3. Regaining credibility, returning to normality. Greece has now healed the wounds of Greek statistics and unreliability, with the Mitsotakis government having managed to lead the country to the other side, gaining the trust of the international investment community. It is worth noting that the current crisis is not related to Greece but is the result of more general developments. Τhe above data on Greece and the country's prospects are in stark contrast with the picture that is reflected both in the bond and stock markets. Banking sources estimate that through the pressures on Greek and primarily Italian bonds, traders are testing the ECB on when it will step in interest rates. As far as the stock market is concerned, they note that the turmoil reflects the wider turmoil in the markets and not the Greek reality.
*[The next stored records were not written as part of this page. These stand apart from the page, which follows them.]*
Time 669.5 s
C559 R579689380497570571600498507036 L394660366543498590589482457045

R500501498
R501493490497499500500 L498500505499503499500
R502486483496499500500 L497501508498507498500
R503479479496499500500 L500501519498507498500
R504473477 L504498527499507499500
What Alexis Patelis and Ilias Lekkos say to Business Daily

 

 

The Head of the Prime Minister's Economic Office, Alexis Patelis, stresses to BD: "In the long term, low inflation ensures the purchasing power of our weakest fellow citizens. Economic theory says that taming inflation - which we all want - goes through rising interest rates. As announced by the European Central Bank, this will be front-loaded, starting next month. Greek government debt has a long-term horizon - over 20 years on average - and at an interest rate that has been largely locked in through swaps. The private sector did not participate in unrestrained credit expansionseen in other countries. However, the money in Greece will become more expensive and the interest rates on floating loans will increase."

Ηλίας Λεκκός, Επικεφαλής Οικονομικής Ανάλυσης και Επενδυτικής Στρατηγικής, Τράπεζα Πειραιώς

 

Ilias Lekkos, Head of Economic Analysis and Investment Strategy of Piraeus Bank Group, says: “The Greek economy is expected to achieve a particularly high growth rate in 2022 despite the challenges posed by the international geopolitical environment, the energy crisis and inflationary pressures. Domestic economy is expected to grow this year close to +6%, compared to around +2.4% for Eurozone member countries. Despite the uncertainties of the war, the Greek economy, through the acceleration of investments with the RRF, could achieve an even better performance in 2023 compared to eurozone countries by further improving the country's macroeconomic picture, especially on the debt-to-GDP side. In addition to strong growth rates, Greece has an excellent debt profile and has regained its credibility, characteristics that make the country extremely resilient to the current turbulence in the bond market."